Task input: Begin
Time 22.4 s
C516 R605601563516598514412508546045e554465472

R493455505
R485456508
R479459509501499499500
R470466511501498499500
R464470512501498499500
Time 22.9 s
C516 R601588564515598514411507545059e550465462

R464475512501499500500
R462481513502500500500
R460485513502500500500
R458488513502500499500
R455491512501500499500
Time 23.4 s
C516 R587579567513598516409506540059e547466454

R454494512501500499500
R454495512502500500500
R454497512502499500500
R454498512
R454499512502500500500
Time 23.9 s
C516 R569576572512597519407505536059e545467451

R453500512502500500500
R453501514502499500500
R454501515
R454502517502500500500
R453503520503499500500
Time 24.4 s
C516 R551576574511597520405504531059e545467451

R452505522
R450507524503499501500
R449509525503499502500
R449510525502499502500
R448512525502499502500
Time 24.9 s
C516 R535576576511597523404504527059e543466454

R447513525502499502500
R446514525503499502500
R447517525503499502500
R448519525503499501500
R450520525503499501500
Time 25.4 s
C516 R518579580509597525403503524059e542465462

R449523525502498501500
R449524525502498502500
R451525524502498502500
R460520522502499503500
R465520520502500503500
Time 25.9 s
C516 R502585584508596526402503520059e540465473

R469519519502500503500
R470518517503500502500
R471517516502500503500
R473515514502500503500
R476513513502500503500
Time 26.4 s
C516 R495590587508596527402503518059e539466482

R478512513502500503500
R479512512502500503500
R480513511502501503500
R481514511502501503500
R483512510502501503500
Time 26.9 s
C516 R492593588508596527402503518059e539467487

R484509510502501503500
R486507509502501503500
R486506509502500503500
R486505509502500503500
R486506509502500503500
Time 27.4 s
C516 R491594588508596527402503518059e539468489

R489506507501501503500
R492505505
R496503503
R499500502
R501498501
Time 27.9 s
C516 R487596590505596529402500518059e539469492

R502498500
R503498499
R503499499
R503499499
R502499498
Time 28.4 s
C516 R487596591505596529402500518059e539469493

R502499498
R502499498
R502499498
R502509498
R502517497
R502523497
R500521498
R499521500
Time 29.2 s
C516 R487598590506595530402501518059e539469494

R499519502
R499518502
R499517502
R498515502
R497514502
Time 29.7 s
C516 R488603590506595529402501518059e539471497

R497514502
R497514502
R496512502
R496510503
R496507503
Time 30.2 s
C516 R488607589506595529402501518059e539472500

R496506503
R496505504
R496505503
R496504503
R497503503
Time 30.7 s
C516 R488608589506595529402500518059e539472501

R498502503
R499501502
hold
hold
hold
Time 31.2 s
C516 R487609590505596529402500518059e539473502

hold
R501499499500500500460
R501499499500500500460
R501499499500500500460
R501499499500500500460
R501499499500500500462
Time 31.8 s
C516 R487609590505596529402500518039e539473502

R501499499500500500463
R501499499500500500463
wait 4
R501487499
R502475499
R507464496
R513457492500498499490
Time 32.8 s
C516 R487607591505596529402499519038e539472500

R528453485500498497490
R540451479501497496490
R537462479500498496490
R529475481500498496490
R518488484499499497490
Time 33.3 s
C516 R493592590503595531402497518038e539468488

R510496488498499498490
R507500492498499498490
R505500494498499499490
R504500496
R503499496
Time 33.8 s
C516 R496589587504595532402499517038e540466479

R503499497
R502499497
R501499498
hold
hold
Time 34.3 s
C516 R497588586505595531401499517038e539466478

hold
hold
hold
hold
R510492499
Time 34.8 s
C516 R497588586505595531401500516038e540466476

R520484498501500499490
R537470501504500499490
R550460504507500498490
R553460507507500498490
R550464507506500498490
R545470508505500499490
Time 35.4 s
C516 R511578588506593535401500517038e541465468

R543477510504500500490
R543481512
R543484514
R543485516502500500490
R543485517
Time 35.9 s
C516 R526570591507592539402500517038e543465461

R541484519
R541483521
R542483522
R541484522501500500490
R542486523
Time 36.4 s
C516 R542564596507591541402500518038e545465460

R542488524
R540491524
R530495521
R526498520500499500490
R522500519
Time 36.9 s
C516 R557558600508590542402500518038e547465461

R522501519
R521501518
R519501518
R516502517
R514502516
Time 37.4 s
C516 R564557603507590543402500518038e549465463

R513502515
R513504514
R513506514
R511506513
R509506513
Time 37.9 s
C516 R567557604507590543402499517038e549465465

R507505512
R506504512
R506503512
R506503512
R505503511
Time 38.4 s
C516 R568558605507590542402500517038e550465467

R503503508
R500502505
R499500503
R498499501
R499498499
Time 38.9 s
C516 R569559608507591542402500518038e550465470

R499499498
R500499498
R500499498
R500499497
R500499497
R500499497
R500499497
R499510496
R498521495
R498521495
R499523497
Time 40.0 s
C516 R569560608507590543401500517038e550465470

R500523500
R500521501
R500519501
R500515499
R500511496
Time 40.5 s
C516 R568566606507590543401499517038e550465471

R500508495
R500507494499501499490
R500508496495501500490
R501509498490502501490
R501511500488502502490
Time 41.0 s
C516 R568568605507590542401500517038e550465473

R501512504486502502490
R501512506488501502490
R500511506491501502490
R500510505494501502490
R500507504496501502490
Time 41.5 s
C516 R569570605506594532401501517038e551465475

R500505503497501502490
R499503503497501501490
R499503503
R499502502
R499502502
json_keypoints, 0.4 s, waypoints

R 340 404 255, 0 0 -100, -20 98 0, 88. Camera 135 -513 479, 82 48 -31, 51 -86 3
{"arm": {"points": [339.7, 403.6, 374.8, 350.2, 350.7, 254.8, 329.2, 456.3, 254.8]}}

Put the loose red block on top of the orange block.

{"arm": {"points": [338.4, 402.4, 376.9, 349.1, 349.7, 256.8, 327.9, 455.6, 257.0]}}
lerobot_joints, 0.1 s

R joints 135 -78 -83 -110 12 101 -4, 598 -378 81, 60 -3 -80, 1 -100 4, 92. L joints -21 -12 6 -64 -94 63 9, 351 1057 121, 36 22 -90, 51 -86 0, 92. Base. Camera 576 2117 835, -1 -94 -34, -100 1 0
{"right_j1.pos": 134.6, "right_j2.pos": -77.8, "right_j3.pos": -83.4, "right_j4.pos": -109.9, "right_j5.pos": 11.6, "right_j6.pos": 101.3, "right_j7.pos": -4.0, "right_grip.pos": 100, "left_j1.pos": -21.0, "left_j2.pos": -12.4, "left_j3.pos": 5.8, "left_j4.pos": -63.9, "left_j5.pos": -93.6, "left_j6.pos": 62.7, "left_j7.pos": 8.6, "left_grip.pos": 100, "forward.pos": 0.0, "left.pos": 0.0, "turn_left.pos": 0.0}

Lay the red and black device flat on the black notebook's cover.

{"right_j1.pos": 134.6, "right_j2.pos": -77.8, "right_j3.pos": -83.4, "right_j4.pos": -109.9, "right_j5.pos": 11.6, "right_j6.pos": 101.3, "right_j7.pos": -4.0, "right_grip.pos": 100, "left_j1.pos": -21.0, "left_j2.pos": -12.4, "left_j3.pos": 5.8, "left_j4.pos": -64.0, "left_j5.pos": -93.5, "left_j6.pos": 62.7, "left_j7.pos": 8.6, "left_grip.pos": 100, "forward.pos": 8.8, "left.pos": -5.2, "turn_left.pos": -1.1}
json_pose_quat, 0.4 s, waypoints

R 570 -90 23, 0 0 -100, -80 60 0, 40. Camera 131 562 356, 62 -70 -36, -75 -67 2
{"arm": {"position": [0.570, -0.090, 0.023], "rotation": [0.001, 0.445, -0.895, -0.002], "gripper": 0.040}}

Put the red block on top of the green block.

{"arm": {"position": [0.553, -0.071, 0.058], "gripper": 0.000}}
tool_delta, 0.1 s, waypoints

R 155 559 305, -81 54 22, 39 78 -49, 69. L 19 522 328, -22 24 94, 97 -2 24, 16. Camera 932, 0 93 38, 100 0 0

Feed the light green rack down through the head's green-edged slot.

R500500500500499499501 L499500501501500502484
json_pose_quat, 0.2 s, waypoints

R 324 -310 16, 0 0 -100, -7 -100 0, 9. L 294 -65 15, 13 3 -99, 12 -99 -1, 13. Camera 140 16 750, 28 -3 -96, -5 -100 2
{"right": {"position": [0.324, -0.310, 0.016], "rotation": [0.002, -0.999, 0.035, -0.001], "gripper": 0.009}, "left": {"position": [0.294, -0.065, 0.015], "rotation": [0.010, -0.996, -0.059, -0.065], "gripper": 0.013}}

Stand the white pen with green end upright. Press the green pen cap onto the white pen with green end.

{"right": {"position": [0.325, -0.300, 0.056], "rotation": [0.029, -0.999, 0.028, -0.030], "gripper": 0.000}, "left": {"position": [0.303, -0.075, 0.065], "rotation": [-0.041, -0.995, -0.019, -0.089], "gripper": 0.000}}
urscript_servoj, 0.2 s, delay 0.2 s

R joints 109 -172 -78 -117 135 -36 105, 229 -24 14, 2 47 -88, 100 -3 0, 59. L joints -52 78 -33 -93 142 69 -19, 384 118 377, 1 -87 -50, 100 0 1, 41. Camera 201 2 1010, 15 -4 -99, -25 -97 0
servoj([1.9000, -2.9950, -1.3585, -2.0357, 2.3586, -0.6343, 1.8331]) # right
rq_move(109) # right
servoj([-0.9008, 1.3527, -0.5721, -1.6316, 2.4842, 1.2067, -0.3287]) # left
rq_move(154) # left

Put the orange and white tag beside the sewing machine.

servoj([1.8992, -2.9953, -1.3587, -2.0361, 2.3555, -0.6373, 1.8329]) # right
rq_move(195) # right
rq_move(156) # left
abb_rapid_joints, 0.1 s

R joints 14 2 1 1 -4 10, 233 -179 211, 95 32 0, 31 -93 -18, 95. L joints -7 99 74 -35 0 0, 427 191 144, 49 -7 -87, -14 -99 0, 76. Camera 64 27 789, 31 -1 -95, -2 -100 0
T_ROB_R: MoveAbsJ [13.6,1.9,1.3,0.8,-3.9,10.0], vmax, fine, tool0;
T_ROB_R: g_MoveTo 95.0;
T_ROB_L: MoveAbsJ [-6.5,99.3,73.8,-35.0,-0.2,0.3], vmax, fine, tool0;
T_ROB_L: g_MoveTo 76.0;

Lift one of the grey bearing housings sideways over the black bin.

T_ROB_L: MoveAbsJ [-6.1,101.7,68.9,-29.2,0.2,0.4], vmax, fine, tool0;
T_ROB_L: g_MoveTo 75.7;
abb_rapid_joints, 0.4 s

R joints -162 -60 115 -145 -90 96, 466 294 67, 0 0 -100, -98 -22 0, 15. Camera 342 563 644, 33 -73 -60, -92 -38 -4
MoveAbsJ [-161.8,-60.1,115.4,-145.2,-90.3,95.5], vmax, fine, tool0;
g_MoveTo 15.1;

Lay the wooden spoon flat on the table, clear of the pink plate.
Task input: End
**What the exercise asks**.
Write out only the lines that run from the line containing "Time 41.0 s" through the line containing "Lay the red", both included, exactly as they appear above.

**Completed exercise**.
Time 41.0 s
C516 R568568605507590542401500517038e550465473

R501512504486502502490
R501512506488501502490
R500511506491501502490
R500510505494501502490
R500507504496501502490
Time 41.5 s
C516 R569570605506594532401501517038e551465475

R500505503497501502490
R499503503497501501490
R499503503
R499502502
R499502502
json_keypoints, 0.4 s, waypoints

R 340 404 255, 0 0 -100, -20 98 0, 88. Camera 135 -513 479, 82 48 -31, 51 -86 3
{"arm": {"points": [339.7, 403.6, 374.8, 350.2, 350.7, 254.8, 329.2, 456.3, 254.8]}}

Put the loose red block on top of the orange block.

{"arm": {"points": [338.4, 402.4, 376.9, 349.1, 349.7, 256.8, 327.9, 455.6, 257.0]}}
lerobot_joints, 0.1 s

R joints 135 -78 -83 -110 12 101 -4, 598 -378 81, 60 -3 -80, 1 -100 4, 92. L joints -21 -12 6 -64 -94 63 9, 351 1057 121, 36 22 -90, 51 -86 0, 92. Base. Camera 576 2117 835, -1 -94 -34, -100 1 0
{"right_j1.pos": 134.6, "right_j2.pos": -77.8, "right_j3.pos": -83.4, "right_j4.pos": -109.9, "right_j5.pos": 11.6, "right_j6.pos": 101.3, "right_j7.pos": -4.0, "right_grip.pos": 100, "left_j1.pos": -21.0, "left_j2.pos": -12.4, "left_j3.pos": 5.8, "left_j4.pos": -63.9, "left_j5.pos": -93.6, "left_j6.pos": 62.7, "left_j7.pos": 8.6, "left_grip.pos": 100, "forward.pos": 0.0, "left.pos": 0.0, "turn_left.pos": 0.0}

Lay the red and black device flat on the black notebook's cover.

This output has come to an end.